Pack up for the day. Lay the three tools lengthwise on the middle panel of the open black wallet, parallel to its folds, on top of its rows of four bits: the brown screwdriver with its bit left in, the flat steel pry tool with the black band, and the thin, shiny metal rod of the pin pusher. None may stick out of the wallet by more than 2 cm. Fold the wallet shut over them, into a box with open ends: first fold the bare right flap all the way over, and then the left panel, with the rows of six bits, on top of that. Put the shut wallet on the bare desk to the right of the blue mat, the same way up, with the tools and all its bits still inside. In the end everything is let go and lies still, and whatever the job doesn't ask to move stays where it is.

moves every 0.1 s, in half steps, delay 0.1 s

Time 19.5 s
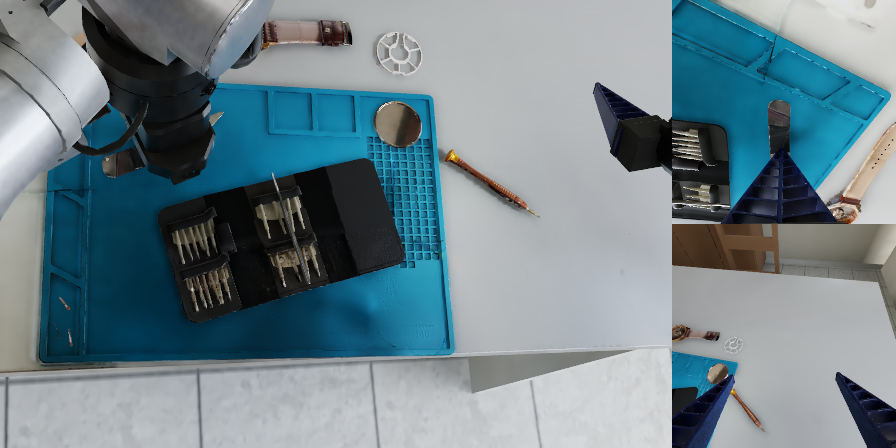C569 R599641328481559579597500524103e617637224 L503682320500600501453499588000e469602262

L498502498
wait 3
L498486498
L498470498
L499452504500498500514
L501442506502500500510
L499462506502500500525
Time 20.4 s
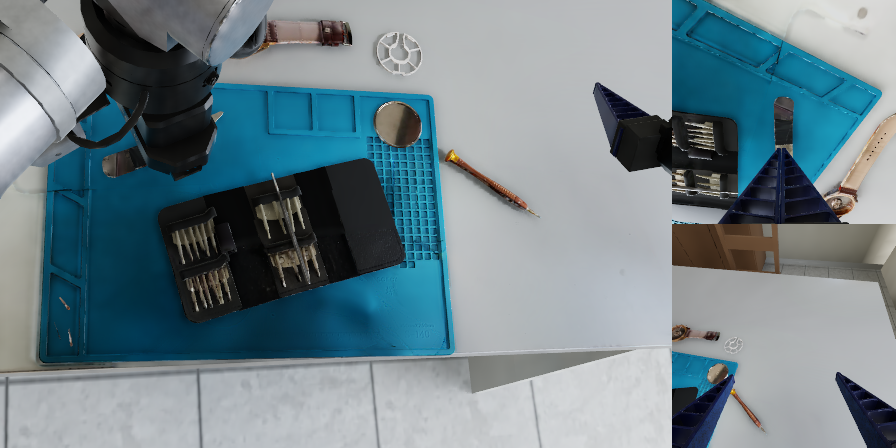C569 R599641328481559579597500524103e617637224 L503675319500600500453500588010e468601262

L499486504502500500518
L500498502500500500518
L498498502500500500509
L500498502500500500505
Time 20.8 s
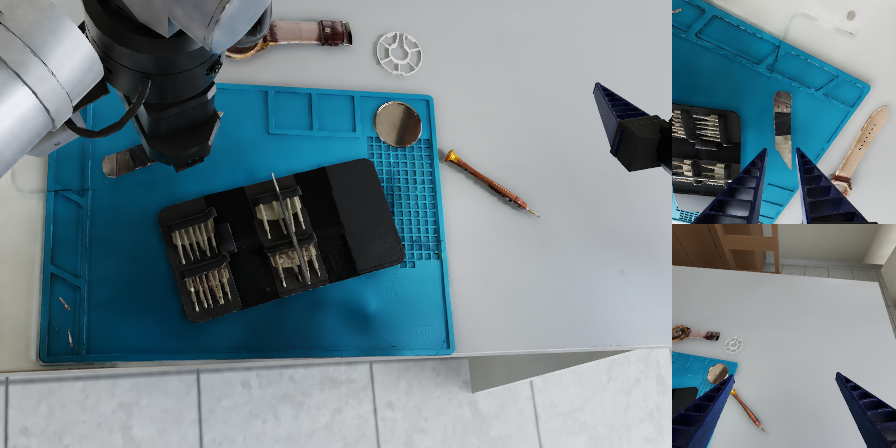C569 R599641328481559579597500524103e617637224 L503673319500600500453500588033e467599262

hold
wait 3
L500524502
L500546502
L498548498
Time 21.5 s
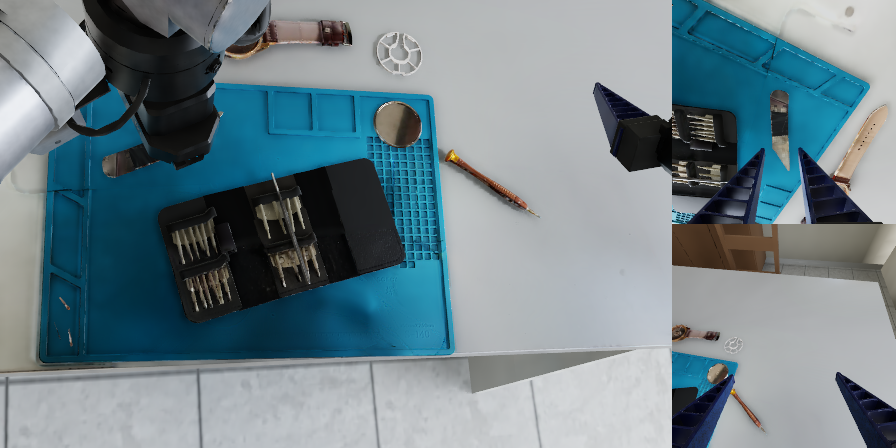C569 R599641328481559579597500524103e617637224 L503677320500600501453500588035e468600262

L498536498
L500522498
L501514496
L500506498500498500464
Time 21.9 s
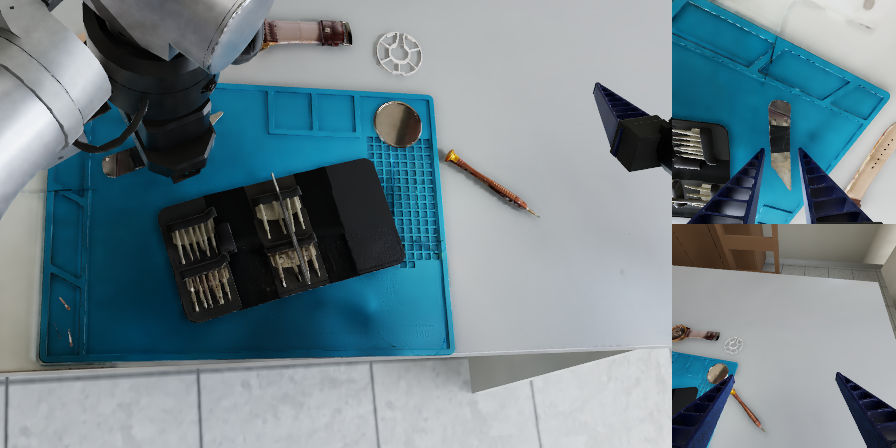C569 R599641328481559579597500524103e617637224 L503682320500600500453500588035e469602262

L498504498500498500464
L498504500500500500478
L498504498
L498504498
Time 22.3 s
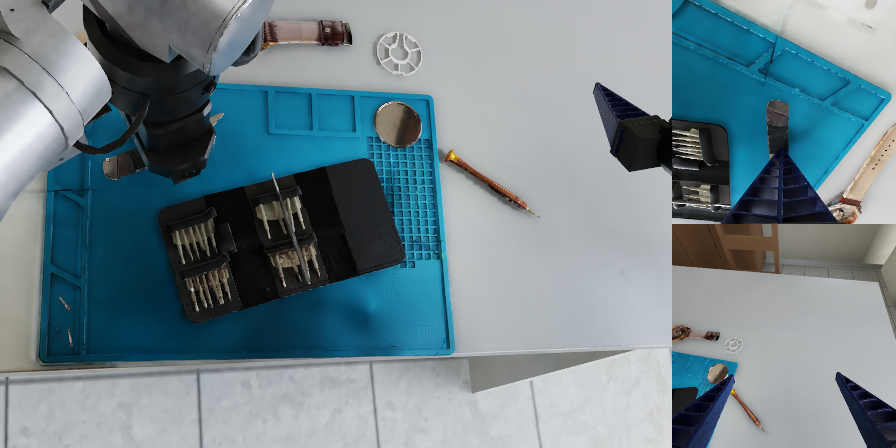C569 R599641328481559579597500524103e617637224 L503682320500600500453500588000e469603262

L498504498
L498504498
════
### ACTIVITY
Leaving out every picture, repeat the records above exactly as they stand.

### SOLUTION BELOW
Pack up for the day. Lay the three tools lengthwise on the middle panel of the open black wallet, parallel to its folds, on top of its rows of four bits: the brown screwdriver with its bit left in, the flat steel pry tool with the black band, and the thin, shiny metal rod of the pin pusher. None may stick out of the wallet by more than 2 cm. Fold the wallet shut over them, into a box with open ends: first fold the bare right flap all the way over, and then the left panel, with the rows of six bits, on top of that. Put the shut wallet on the bare desk to the right of the blue mat, the same way up, with the tools and all its bits still inside. In the end everything is let go and lies still, and whatever the job doesn't ask to move stays where it is.

moves every 0.1 s, in half steps, delay 0.1 s

Time 19.5 s
C569 R599641328481559579597500524103e617637224 L503682320500600501453499588000e469602262

L498502498
wait 3
L498486498
L498470498
L499452504500498500514
L501442506502500500510
L499462506502500500525
Time 20.4 s
C569 R599641328481559579597500524103e617637224 L503675319500600500453500588010e468601262

L499486504502500500518
L500498502500500500518
L498498502500500500509
L500498502500500500505
Time 20.8 s
C569 R599641328481559579597500524103e617637224 L503673319500600500453500588033e467599262

hold
wait 3
L500524502
L500546502
L498548498
Time 21.5 s
C569 R599641328481559579597500524103e617637224 L503677320500600501453500588035e468600262

L498536498
L500522498
L501514496
L500506498500498500464
Time 21.9 s
C569 R599641328481559579597500524103e617637224 L503682320500600500453500588035e469602262

L498504498500498500464
L498504500500500500478
L498504498
L498504498
Time 22.3 s
C569 R599641328481559579597500524103e617637224 L503682320500600500453500588000e469603262

L498504498
L498504498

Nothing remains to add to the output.